How to Tell When Something Is Wrong

Two of the most common vaginal infections, yeast infections and BV, have distinct symptoms that are easy to tell apart once you know what to look for.

A yeast infection causes itching and irritation in and around the vagina, a burning sensation during sex or urination, redness and swelling of the vulva, and a thick, white, cottage cheese-like discharge that has little or no odor. Severe cases can cause enough swelling and irritation to produce small tears or cracks in the skin.

BV, on the other hand, is primarily defined by that fishy smell and a thin, grayish-white discharge. It tends to cause less itching than a yeast infection. BV happens when the balance of bacteria shifts away from Lactobacillus dominance, raising your vaginal pH and allowing other organisms to flourish.

Other signs that something needs attention: pain or discomfort during sex, new rashes or bumps on the vulva, severe pelvic pain, or bleeding between periods or after sex. These don’t always mean something serious, but they’re worth a conversation with a gynecologist rather than a wait-and-see approach.

What Helps (and What Doesn’t)

The single most important rule is to leave the inside of your vagina alone. It maintains itself. Douching, which involves flushing water or a cleaning solution into the vaginal canal, washes away the protective Lactobacillus bacteria and raises your pH, making infections more likely, not less. The American College of Obstetricians and Gynecologists advises against douching entirely.

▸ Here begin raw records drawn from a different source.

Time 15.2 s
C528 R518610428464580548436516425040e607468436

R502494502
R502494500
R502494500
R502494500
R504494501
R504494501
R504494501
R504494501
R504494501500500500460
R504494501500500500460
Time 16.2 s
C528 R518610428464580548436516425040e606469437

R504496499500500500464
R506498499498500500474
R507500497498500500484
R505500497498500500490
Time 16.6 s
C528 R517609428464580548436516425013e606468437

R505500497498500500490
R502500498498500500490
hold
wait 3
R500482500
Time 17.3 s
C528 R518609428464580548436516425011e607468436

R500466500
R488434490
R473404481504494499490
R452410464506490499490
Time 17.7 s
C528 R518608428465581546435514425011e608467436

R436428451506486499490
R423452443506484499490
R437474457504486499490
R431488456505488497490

For the vulva (the outer skin), plain, fragrance-free soap and water are all you need. Skip feminine sprays, scented wipes, “full body deodorants,” and talcum powders. These products can disrupt the skin’s natural barrier and introduce irritants. When using the bathroom, always wipe front to back to avoid moving intestinal bacteria toward the vagina.

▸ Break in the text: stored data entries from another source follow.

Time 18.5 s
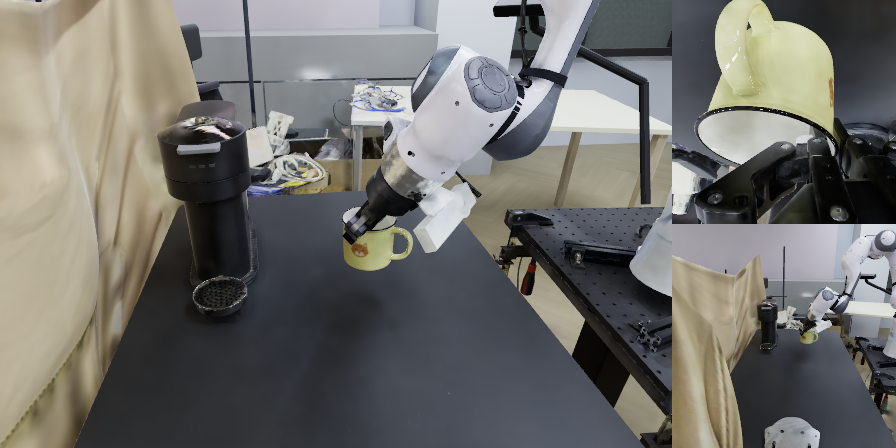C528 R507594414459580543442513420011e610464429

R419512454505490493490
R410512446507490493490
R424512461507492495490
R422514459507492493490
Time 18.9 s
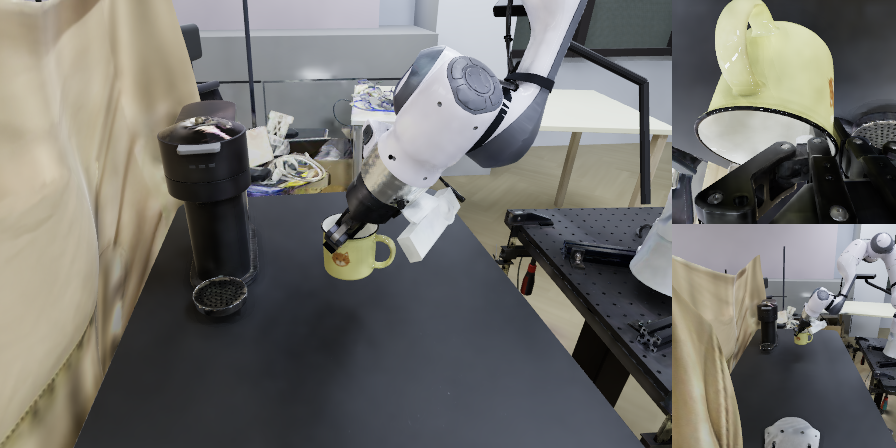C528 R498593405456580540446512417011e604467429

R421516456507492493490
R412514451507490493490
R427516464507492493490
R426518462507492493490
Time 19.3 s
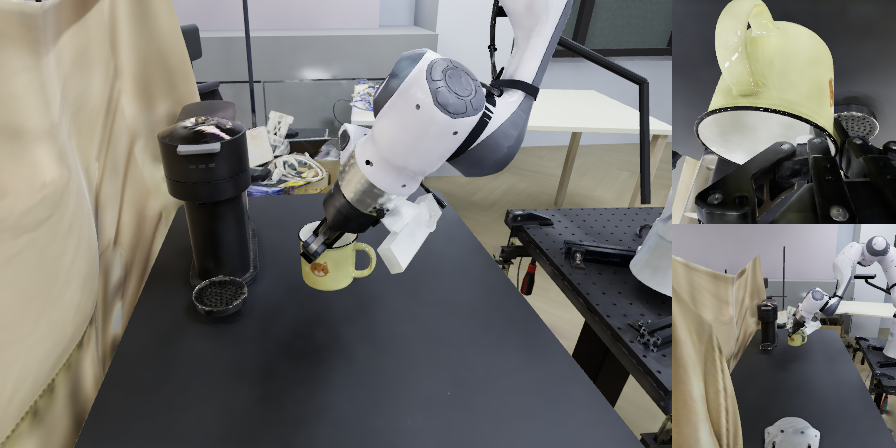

Probiotics have shown some promise for supporting vaginal health, particularly for women dealing with recurrent BV. Several clinical trials have found that specific Lactobacillus strains, taken orally alongside standard antibiotic treatment, can improve cure rates, reduce recurrence, and help restore a healthier bacterial balance. In postmenopausal women, oral probiotics have also been shown to improve vaginal symptoms related to lower estrogen levels. That said, probiotics work best as a complement to treatment, not a replacement for it, and the evidence is strongest for specific strains rather than generic supplements.

Changes During Menopause

As estrogen levels drop during perimenopause and menopause, the vaginal lining gradually becomes thinner, drier, and less elastic. The vaginal canal can narrow and shorten. Lubrication decreases, which many women first notice as discomfort during sex. The acid balance also shifts, making the tissue more fragile and more prone to irritation and infection.

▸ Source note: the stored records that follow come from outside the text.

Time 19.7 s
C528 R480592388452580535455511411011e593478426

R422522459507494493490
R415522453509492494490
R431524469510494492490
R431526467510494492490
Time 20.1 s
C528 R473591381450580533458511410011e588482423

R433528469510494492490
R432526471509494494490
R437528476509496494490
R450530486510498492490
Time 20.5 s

These changes, collectively called vaginal atrophy, are extremely common. They’re not a sign that something is wrong with you. They’re a predictable response to a hormonal shift. During a pelvic exam, a clinician may note dryness, redness, or a loss of stretchiness in the vaginal tissue. If dryness is affecting your comfort or sex life, there are effective treatments ranging from over-the-counter moisturizers and lubricants to prescription options that address the underlying estrogen loss.

Knowing Your Baseline

The most useful thing you can do for your vaginal health is pay attention to what’s normal for you. Your typical discharge pattern, your usual scent, how your vulva normally looks and feels. These vary from person to person, so comparing yourself to a textbook or to someone else’s experience isn’t particularly helpful. What matters is noticing a change from your own baseline: a new smell, a different type of discharge, itching that wasn’t there before, or pain during activities that were previously comfortable. That shift is the signal worth acting on.